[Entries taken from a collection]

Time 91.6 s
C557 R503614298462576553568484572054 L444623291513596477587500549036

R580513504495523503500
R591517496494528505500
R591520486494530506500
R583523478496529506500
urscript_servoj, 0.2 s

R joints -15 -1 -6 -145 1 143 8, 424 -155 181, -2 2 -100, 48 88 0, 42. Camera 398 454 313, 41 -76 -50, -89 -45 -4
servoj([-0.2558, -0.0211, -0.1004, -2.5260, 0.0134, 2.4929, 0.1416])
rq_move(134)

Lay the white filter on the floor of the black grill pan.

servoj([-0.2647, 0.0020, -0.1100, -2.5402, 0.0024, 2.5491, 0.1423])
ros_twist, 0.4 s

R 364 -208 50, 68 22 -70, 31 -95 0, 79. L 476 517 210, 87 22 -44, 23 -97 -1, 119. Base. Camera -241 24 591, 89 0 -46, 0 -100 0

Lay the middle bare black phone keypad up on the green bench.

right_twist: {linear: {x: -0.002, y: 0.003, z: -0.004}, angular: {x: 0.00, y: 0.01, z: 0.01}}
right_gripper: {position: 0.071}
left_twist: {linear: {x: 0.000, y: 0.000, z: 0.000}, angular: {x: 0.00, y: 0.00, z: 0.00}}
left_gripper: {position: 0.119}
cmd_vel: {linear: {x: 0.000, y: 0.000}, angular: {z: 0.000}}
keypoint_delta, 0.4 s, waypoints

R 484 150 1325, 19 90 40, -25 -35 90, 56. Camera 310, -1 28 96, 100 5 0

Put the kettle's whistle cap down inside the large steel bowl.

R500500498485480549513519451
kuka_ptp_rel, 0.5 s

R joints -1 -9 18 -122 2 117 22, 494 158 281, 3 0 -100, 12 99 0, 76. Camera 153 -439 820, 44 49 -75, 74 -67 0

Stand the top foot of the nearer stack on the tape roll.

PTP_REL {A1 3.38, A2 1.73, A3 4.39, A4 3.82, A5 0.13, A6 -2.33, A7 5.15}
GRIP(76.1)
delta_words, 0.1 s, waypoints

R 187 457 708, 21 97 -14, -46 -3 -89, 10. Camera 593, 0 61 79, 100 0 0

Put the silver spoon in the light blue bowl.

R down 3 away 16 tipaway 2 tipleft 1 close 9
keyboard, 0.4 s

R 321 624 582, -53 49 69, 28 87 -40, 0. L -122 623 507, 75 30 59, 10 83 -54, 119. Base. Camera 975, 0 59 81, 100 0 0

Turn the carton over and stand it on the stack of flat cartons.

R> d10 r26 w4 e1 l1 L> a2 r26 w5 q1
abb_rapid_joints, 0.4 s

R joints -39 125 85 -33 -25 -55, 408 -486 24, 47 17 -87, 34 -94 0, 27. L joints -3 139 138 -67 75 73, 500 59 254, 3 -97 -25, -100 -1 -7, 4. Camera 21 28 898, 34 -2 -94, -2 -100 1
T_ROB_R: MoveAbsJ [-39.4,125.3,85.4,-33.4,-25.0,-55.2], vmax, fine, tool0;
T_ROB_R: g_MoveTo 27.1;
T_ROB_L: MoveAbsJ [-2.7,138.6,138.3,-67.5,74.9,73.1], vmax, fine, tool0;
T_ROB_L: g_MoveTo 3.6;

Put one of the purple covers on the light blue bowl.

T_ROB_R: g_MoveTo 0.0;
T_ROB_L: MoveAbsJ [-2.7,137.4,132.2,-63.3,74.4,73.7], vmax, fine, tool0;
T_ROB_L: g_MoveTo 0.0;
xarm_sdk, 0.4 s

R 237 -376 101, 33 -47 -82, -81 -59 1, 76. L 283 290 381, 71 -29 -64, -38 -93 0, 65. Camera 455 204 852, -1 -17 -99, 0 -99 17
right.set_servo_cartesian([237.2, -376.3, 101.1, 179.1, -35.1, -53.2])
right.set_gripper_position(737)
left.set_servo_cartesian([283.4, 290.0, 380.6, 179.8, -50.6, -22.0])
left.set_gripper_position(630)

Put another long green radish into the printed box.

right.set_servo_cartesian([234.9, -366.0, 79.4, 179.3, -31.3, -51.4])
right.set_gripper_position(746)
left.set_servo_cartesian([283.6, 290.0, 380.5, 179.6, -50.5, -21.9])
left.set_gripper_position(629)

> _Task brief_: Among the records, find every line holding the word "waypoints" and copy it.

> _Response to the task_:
keypoint_delta, 0.4 s, waypoints
delta_words, 0.1 s, waypoints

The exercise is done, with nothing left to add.